Take your WAHALA somewhere else

And school is closed..Thank you Lord
  you have been good. 3 weeks of pure hibernation is well deserved. Typing out this blog while in bed is the best feeling ever i tell y’all.

Over the past few weeks, people have found a way to irritate me so much its ridiculous. So i decided to compile a list of all the situations that are just pure Wahala.

1.When your ex-boytoy call you up talkin about let’s get back together knowing all too well he aint shiit and got p**sy nigga problems..Saitan’s offspring  please take your wahala somewhere else.

2. When a little bitch try you but you know you were saved by the Lord but she still getting on your nerves and you could send her to her maker on a wooden bicycle but she just doesnt listen.Dear Medusa please take your wahala somewhere else.

3.When you’ve finally gotten your life together and you’re doing great in school.Finally feeling like everything is on SLAY. and then a fine as hell nigga shows up and starts confusing you what is this now!!!..rendering you English-less, can not form proper words around him..Just lift your hands onto his shoulders and say :dear ungodly temptation , son of the forbidden and cursed people please escort yourself out of my life and take your wahala with you.

4. When you are broke as hell..your wallet is filled with nothing but cobwebs and air and then your friends invite you out for lunch. Are you making fun of my financial situation?
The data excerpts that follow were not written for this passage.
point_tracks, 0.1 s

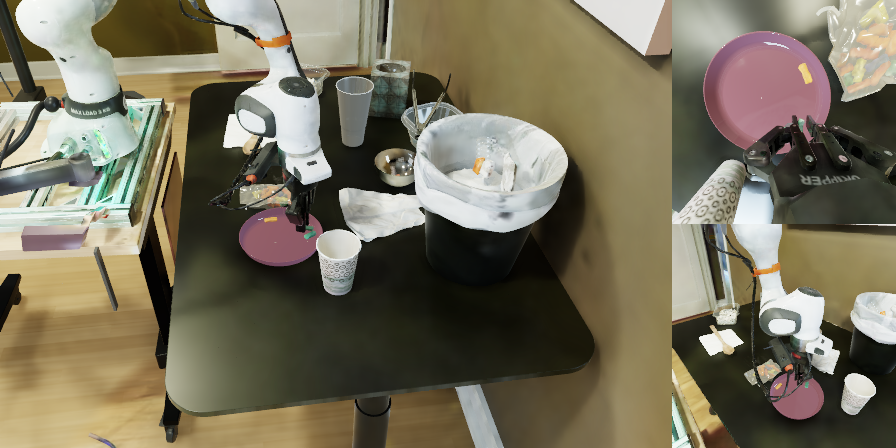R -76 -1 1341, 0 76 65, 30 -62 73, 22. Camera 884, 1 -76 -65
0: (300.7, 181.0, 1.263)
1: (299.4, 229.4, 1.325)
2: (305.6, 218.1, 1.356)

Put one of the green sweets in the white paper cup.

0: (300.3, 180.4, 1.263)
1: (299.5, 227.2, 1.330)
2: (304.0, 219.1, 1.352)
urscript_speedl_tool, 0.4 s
Are you making fun of God’s plans?.Please take your demonic tendencies somewhere else..i have no time for wahala.

5. And then these special people who think  sending you snaps that are already on their story is something cute…A beg..is there something wrong with you.How many times do you want me to see your ape like features.. Okay fine lemme tell you now: 1- eyebrows are not meant to be found in the middle of your forehead you look like a demon.
2- all that foundation and your life is still a hot mess..so sad
3- concealer.. What are you trying to conceal we all still know you look like burnt jollof rice..Lord fix it
4- eyeliner..now this one i can not stress enough.your eyes look like they took part in a exorcism process and the devil won..sprinkle some Holy water.you should be fine
5- your lipstick is a pretty red but a horse can pull it off better than you

Now before you send me a snap that’s already on your story, please i ask go thorough what i have just said above and question yourself.Stupid enough to fill my snapchat inbox with your face..The lightening that will strike you..!!!! Take your demonic face and pure wahala somewhere else!!!!!